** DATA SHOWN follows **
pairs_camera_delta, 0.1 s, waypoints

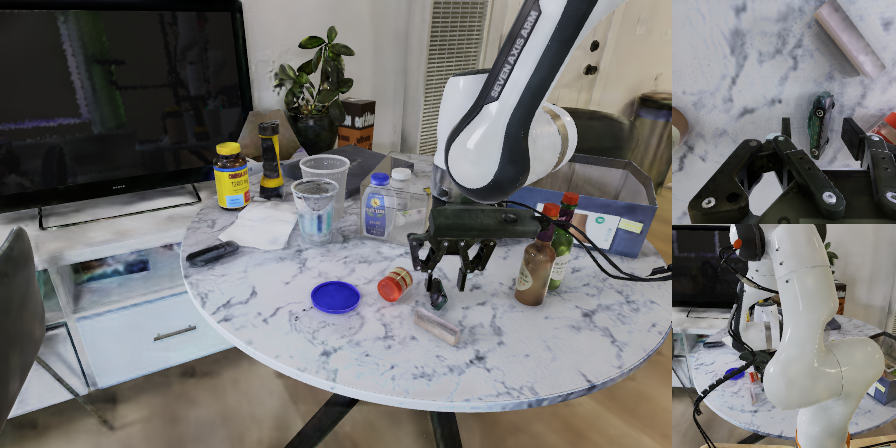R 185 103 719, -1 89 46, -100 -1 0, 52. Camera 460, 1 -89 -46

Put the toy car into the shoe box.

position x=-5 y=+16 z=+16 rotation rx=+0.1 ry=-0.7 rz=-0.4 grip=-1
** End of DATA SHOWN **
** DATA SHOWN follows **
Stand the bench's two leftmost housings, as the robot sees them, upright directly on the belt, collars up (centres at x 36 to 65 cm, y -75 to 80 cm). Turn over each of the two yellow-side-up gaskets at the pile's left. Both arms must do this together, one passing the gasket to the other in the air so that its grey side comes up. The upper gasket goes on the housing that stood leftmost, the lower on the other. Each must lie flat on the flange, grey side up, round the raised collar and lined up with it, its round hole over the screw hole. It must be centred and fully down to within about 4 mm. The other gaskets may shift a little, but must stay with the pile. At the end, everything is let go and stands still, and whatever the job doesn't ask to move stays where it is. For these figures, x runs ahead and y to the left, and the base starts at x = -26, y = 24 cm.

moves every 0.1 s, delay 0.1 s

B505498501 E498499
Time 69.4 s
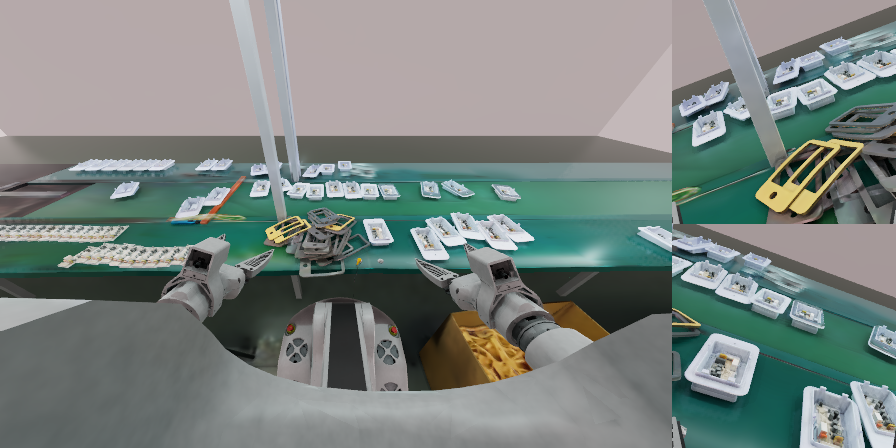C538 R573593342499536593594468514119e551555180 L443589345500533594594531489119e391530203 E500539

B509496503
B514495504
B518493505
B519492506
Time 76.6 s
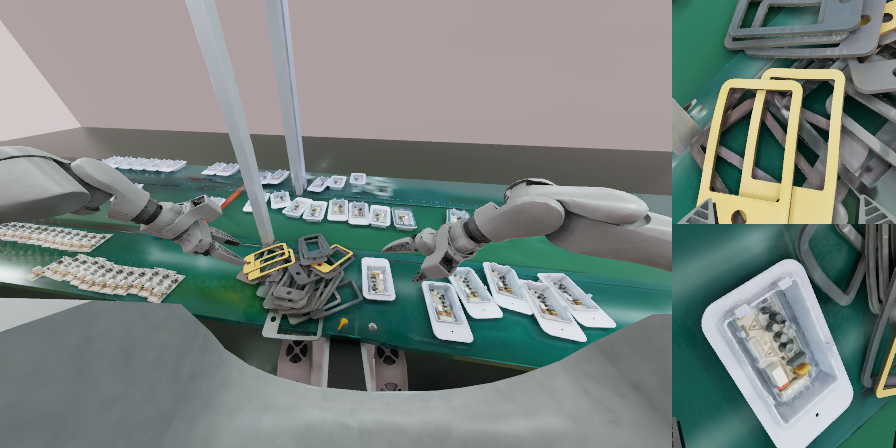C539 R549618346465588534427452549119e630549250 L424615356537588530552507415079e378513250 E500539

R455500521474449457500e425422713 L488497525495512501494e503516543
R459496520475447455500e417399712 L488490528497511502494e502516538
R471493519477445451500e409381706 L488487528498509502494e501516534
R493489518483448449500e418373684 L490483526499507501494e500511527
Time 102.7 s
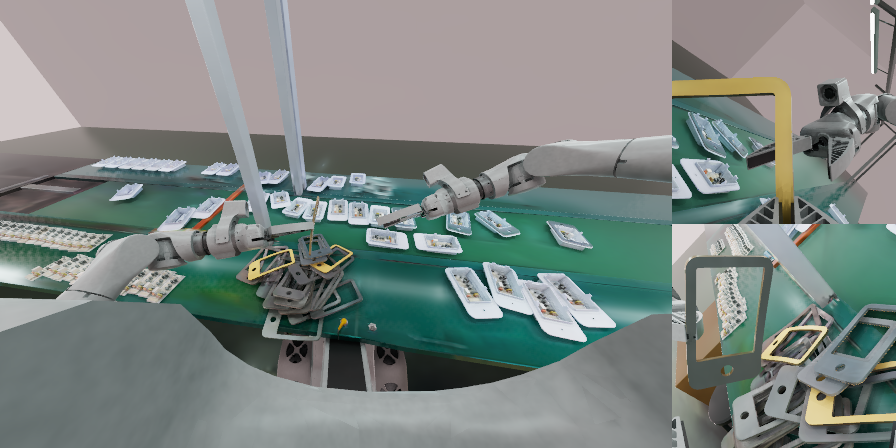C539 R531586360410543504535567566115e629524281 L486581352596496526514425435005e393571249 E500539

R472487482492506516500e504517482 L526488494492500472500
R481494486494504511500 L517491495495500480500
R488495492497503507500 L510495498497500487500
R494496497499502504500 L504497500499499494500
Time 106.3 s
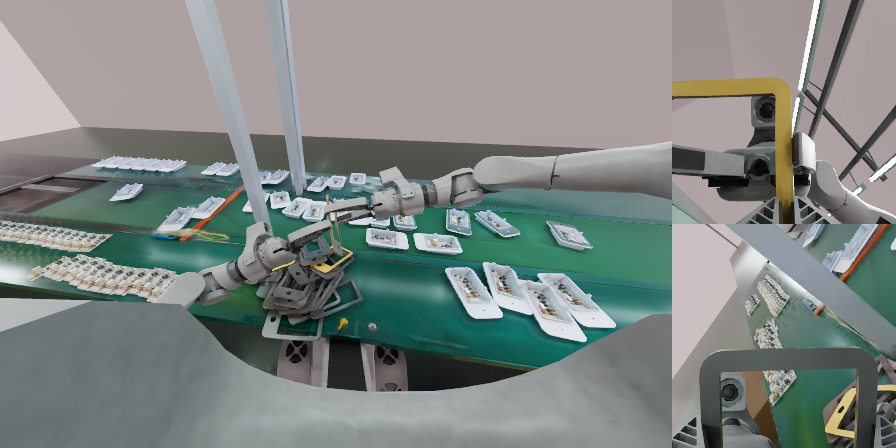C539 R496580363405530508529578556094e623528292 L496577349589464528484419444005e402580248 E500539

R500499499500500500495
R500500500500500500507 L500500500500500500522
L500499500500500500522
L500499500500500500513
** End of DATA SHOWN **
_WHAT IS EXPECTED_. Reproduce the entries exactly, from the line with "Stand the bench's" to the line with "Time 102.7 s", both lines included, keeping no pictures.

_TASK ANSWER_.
Stand the bench's two leftmost housings, as the robot sees them, upright directly on the belt, collars up (centres at x 36 to 65 cm, y -75 to 80 cm). Turn over each of the two yellow-side-up gaskets at the pile's left. Both arms must do this together, one passing the gasket to the other in the air so that its grey side comes up. The upper gasket goes on the housing that stood leftmost, the lower on the other. Each must lie flat on the flange, grey side up, round the raised collar and lined up with it, its round hole over the screw hole. It must be centred and fully down to within about 4 mm. The other gaskets may shift a little, but must stay with the pile. At the end, everything is let go and stands still, and whatever the job doesn't ask to move stays where it is. For these figures, x runs ahead and y to the left, and the base starts at x = -26, y = 24 cm.

moves every 0.1 s, delay 0.1 s

B505498501 E498499
Time 69.4 s
C538 R573593342499536593594468514119e551555180 L443589345500533594594531489119e391530203 E500539

B509496503
B514495504
B518493505
B519492506
Time 76.6 s
C539 R549618346465588534427452549119e630549250 L424615356537588530552507415079e378513250 E500539

R455500521474449457500e425422713 L488497525495512501494e503516543
R459496520475447455500e417399712 L488490528497511502494e502516538
R471493519477445451500e409381706 L488487528498509502494e501516534
R493489518483448449500e418373684 L490483526499507501494e500511527
Time 102.7 s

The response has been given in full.